節子の死を受け入れられなかった「私」は節子を死者として受け入れ、「死者」節子の無償の愛によって「生者」の「私」は生かされているのだと見出したのです。

『風立ちぬ』ー感想

・死を乗り越える過程を描いた物語

『風立ちぬ』は最愛の婚約者を失う悲しみを乗り越える過程を描いた小説です。

最初「私」は節子の死という逃れられない悲しみを「みんなが終わりだと思っているところからはじまる物語」や「死の味がする幸福」だと思うことで乗り越えようとしたのだと思います。
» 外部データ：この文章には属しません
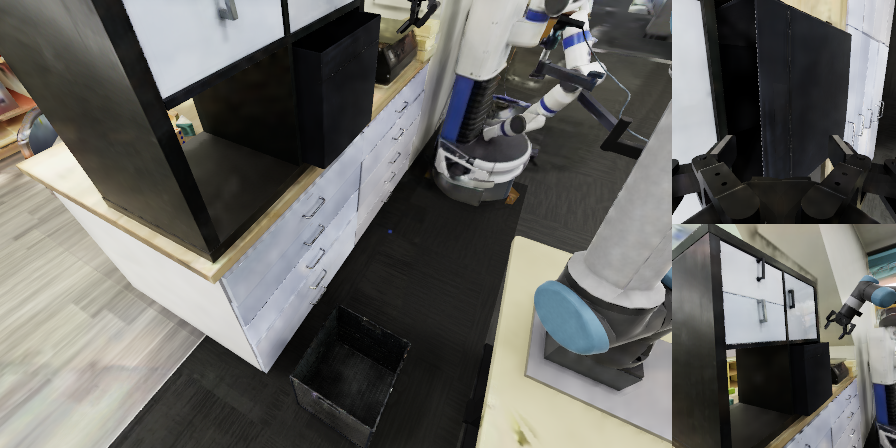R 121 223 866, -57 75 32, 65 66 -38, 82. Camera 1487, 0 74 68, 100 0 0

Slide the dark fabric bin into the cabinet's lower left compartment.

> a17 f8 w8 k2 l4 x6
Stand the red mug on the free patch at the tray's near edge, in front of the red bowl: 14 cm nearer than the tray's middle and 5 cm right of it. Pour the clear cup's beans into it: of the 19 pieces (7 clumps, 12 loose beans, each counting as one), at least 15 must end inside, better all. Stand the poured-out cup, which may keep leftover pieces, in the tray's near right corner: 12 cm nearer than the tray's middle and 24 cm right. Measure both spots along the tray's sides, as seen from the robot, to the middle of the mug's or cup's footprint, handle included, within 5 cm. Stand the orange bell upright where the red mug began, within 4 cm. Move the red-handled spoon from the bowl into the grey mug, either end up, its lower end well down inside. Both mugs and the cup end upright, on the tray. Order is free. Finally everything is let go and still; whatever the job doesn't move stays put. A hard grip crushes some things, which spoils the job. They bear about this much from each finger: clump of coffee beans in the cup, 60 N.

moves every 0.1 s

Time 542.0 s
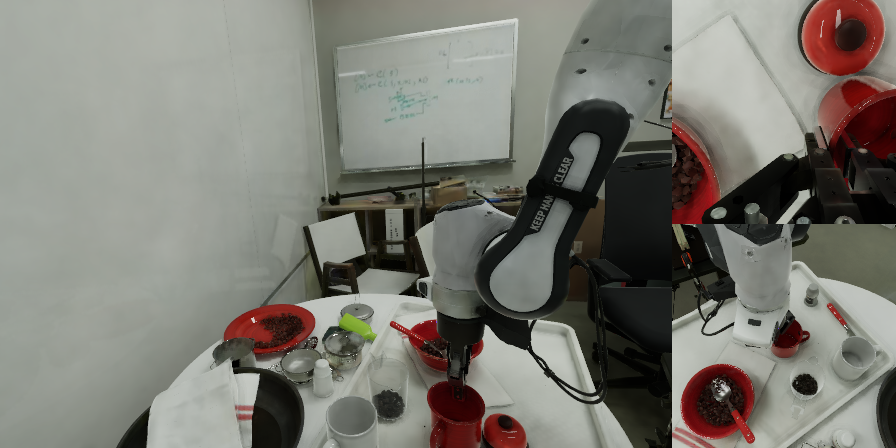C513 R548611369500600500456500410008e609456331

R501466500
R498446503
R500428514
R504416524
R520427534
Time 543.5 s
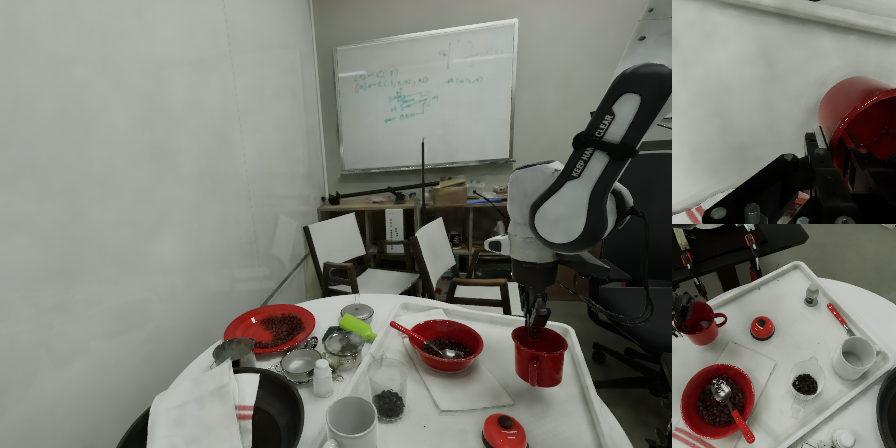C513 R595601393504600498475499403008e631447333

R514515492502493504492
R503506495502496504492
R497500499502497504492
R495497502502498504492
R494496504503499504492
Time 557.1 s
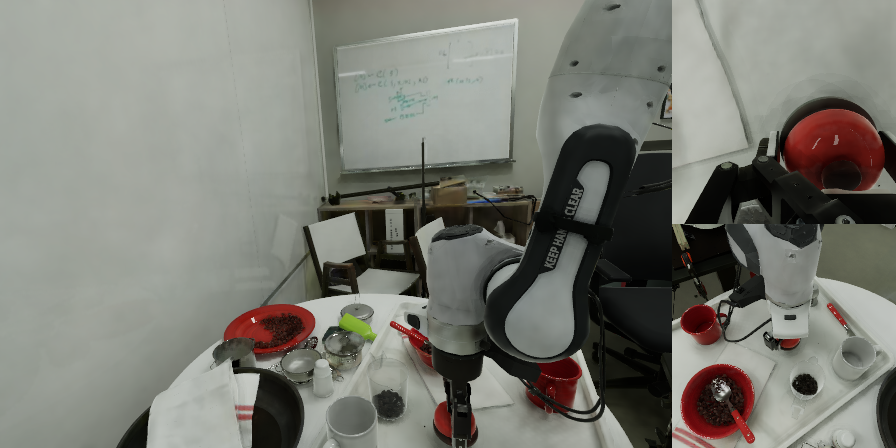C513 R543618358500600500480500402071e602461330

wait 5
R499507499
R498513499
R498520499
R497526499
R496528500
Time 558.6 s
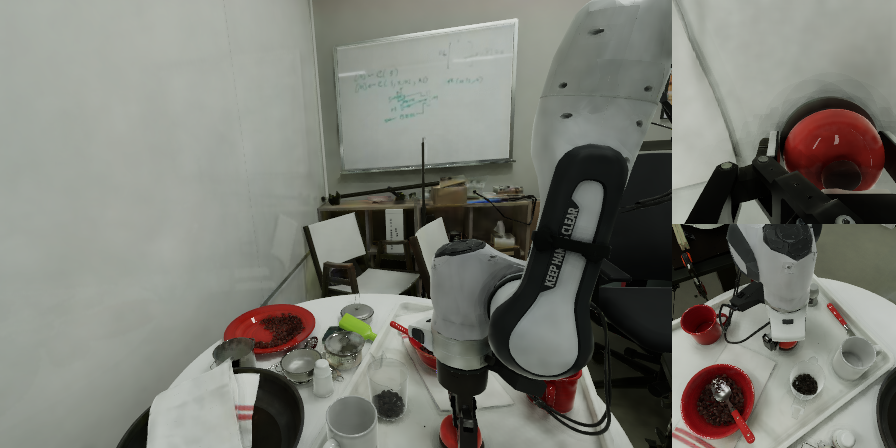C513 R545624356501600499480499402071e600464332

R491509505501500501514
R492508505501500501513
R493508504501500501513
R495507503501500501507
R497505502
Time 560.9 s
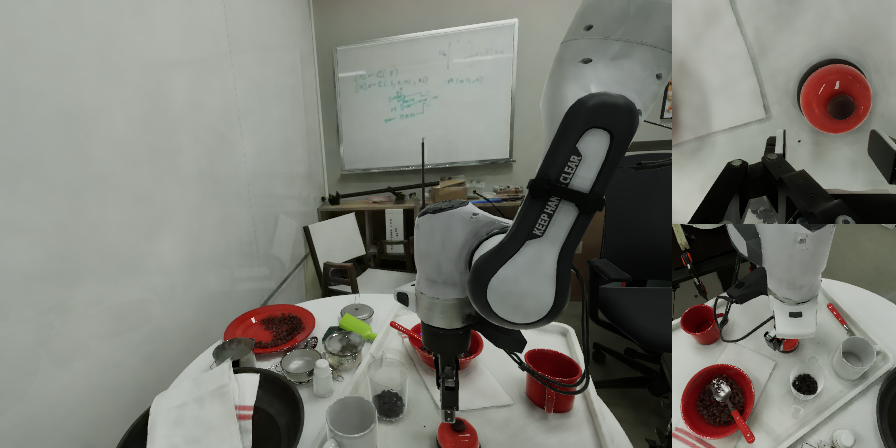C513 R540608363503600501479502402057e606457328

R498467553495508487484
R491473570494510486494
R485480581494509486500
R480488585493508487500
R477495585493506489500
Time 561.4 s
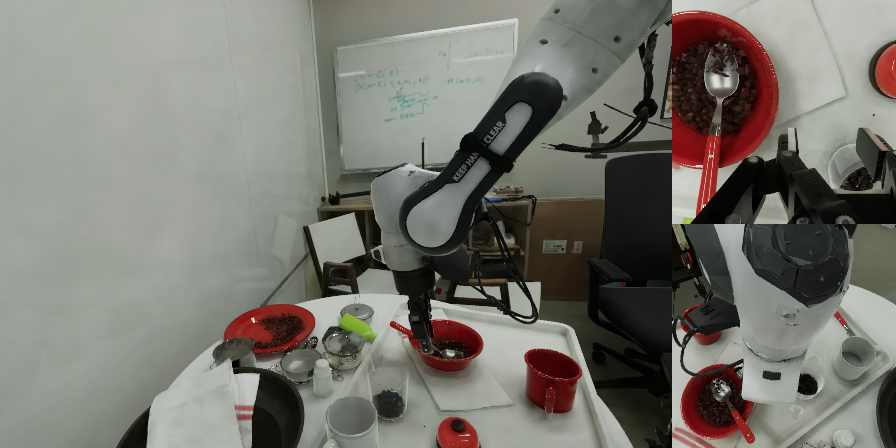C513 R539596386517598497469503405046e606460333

「私」は無意識に節子の死を恐れる余りに、目の前の「やがて死にゆく節子」と向き合えておらず、小説の執筆活動に没頭していきます。

しかし節子の死を受け入れられているようで受け入れられていないので、「ヒロインの死=節子の死」という小説の結末を書くことができません。

節子はそんな「私」を何もいわずに見守っていました。

結局、頓挫した小説の執筆の執筆活動が再開したのは節子の死後2年後です。

リルケの「レクヰエム」と出会い、節子と過ごした日々や節子がくれた無償の愛が「私」をこれからも生かしてくれるのだと「私」は初めて節子の死を乗り越えられたのです。

堀辰雄が『風立ちぬ』を発行したのは、矢野綾子の死の2年後でした。

大切な人の死を乗り越えるためには、例えばリルケの『レクイエム』だったり、山小屋から漏れる光だったり、誰かの言葉や日常の中のふとした気づきによって救われることもあるかもしれませんが、一番必要なのは結局死者の思い出と向き合うだけの十分な時間なのかなとも思いました。

『風立ちぬ』が発行されたのは第2次戦争の直前でした。

戦地に赴く多くの若者が『風立ちぬ』を読んだと言われています。

『風立ちぬ』は残す者と残される者の苦悩を救ったのではないでしょうか。

以上、『風立ちぬ』のあらすじと考察と感想でした。